What Food Labels Don’t Say
A top dietitian gives you the right information.
-Susan Burke March
How many times do you wander the grocery aisles trying to find the healthiest pasta, cereal or bread? Most people who want to eat well know the obvious, like there’s no fruit in Froot Loops. But what about all those nutritious-sounding labels like “whole grain” or “all natural”? Susan Burke March, MS, RD, LD/N, CDE, the author of Making Weight Control Second Nature: Living Thin Naturally, cuts through the confusion.

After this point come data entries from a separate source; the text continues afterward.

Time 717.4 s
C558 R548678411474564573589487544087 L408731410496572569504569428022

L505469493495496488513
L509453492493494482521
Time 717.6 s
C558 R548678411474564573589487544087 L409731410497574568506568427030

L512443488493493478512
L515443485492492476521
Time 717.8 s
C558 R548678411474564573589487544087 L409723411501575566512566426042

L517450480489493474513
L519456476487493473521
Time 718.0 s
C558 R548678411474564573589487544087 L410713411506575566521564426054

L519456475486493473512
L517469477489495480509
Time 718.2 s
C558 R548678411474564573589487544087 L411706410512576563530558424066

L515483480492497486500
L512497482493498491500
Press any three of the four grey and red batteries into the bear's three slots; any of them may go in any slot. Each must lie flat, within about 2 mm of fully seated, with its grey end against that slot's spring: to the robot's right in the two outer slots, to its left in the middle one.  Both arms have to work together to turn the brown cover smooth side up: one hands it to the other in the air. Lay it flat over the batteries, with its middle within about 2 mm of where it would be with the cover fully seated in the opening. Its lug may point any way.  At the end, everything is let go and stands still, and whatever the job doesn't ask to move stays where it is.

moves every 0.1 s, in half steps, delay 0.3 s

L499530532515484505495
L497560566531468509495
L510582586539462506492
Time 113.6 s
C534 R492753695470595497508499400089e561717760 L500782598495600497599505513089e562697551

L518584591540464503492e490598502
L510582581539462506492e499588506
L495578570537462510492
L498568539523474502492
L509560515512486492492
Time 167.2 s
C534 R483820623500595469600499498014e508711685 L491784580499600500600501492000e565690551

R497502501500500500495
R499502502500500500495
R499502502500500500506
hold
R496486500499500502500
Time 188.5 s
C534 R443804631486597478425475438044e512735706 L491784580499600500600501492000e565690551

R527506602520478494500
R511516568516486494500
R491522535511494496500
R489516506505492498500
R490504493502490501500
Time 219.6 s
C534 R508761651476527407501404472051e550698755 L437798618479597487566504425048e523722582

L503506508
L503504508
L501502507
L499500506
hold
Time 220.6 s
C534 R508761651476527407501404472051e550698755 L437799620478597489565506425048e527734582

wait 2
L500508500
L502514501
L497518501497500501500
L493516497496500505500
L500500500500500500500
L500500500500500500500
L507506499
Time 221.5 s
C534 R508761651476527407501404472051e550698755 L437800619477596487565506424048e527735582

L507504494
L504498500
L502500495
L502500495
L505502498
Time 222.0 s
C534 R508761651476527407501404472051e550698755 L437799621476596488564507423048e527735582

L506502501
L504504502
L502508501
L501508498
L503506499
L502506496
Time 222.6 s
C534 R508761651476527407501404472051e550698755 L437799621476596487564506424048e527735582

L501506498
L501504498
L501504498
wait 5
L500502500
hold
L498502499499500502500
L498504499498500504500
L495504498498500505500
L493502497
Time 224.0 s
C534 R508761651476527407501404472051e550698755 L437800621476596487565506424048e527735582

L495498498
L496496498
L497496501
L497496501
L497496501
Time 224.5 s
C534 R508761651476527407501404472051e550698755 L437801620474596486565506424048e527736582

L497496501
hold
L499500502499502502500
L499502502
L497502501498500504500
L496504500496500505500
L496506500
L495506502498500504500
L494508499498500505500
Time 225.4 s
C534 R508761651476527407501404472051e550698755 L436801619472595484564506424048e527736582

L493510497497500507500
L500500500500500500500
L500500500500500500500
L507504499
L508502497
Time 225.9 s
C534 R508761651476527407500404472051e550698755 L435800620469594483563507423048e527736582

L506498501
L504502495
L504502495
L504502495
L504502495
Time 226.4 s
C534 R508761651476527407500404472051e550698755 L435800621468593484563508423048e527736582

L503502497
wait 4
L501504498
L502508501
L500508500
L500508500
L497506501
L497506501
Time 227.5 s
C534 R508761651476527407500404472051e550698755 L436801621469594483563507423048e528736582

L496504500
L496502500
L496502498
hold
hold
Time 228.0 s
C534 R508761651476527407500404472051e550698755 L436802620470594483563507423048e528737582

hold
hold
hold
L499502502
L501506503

Natural: When you’re looking for foods that nourish, do you buy items labeled “100% Natural,” “Healthy,” or “No Artificial Ingredients” without actually reading the ingredients? The United States Department of Agriculture says that the “natural” claim means that the food does not contain any artificial ingredients, coloring ingredients, or chemical preservatives, and, in the case of meat and poultry, is minimally processed. But a can of iced tea can read “100% Natural Tea” even though the ingredients include filtered water, high fructose corn syrup and lemon flavoring. That’s not natural to me.
Multi-grain: From breads to crackers to hot and cold cereals, “multi-grain” does not mean whole grain-it means just about nothing at all except that the product contains an undefined amount of different types of grains. What you want to look for is “100% whole grain,” so you’re assured that you’re getting all of the good nutrition (including Vitamin E, magnesium and fiber) from that grain’s kernel. Some
packages distract the consumer by listing impressive amounts of vitamins and minerals, even fiber. Be sure the first ingredient is “100% whole,” either wheat or other another grain.